LC instrument | Buffers from previous runs can interfere with the CAD response so avoid using mobile phases with nonvolatile chemicals, even when your CAD is disconnected from the instrument |
Columns | Have dedicated columns that are not used for other analysis with a high concentration of non-volatile buffers. Flush all new columns to waste for several column volumes before connecting to your CAD |
Nitrogen supply | A gas generator to supply stable ultra-pure nitrogen flow is highly recommended over tanks and cylinders |
Exhaust | Centralized exhaust systems have less pulsation and are the better choice over individual motors |
Lab conditions | Avoid placing your HPLC-CAD system in areas with heavy airflow and temperature fluctuations |
HPLC instrument
The best-case scenario is for you to have a dedicated LC-CAD system free of use with non-volatile additives, like phosphate buffers or non-volatile ion pairing reagents. But, if you do plan to use your LC instrument for multiple methods, you should avoid using non-volatile mobile phase additives, even when your CAD is disconnected.

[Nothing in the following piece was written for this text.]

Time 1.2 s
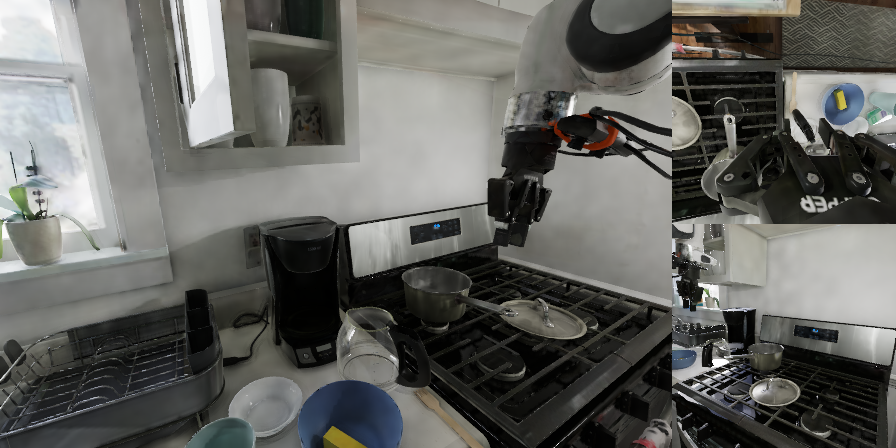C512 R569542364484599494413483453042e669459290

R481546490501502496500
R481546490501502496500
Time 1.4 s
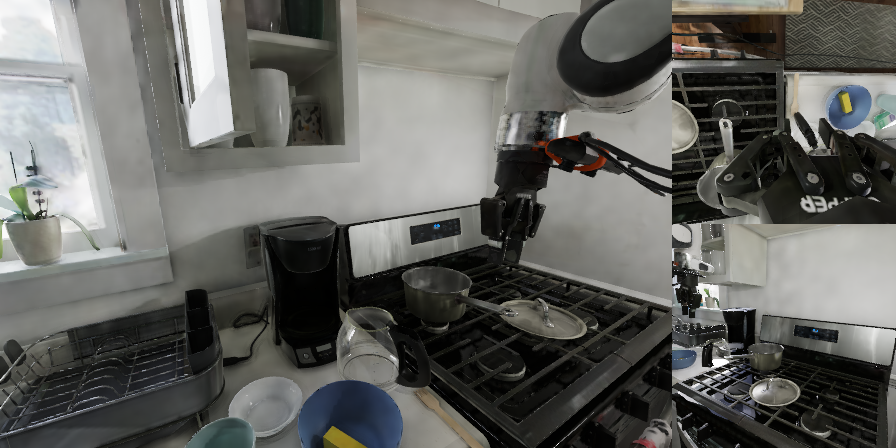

Of course, this situation may not be ideal for your budget or lab space, so the next best practice is to perform extensive flushing and exchanging all wetted parts of your LC system that can retain non-volatiles as they may have a “memory effect.”
Memory effect refers to the slow and persistent release of semi- and non-volatile compounds used during previous runs, which can result in baseline disturbances, noise, and higher background currents. Typically, this exchange includes your solvent lines, inlet frits and columns.
Flushing out inorganic salts from columns that were used with non-volatile buffers can take an extremely long time, so consider dedicating a column to use with CAD-friendly mobile phases.
In cases of severe contamination, you may want to swap other components such as the degasser cartridges.
You may want to couple your CAD to an optical detector like a variable wavelength detector (VWD) or diode array detector (DAD). Because the CAD is a destructive detector, you must use the CAD as the last detector in the flow path, downstream from an optical detector.
Complementary detection techniques can give much deeper insights about a sample, so you can use the CAD with one or more optical detectors, and a mass spectrometer (MS) as well.
But, keep in mind that the CAD and MS are both destructive, so you’ll need to split the mobile phase flow between the two detectors. For setups using both CAD and MS, you can add an additional optical detector after the column, prior to the flow splitter.
Nitrogen gas supply
The CAD requires a constant gas supply pressure of 4.8 bar (70 psi) with a maximum supply pressure of 6.2 bar (80 psi), and typically uses 4 L/min of nitrogen gas.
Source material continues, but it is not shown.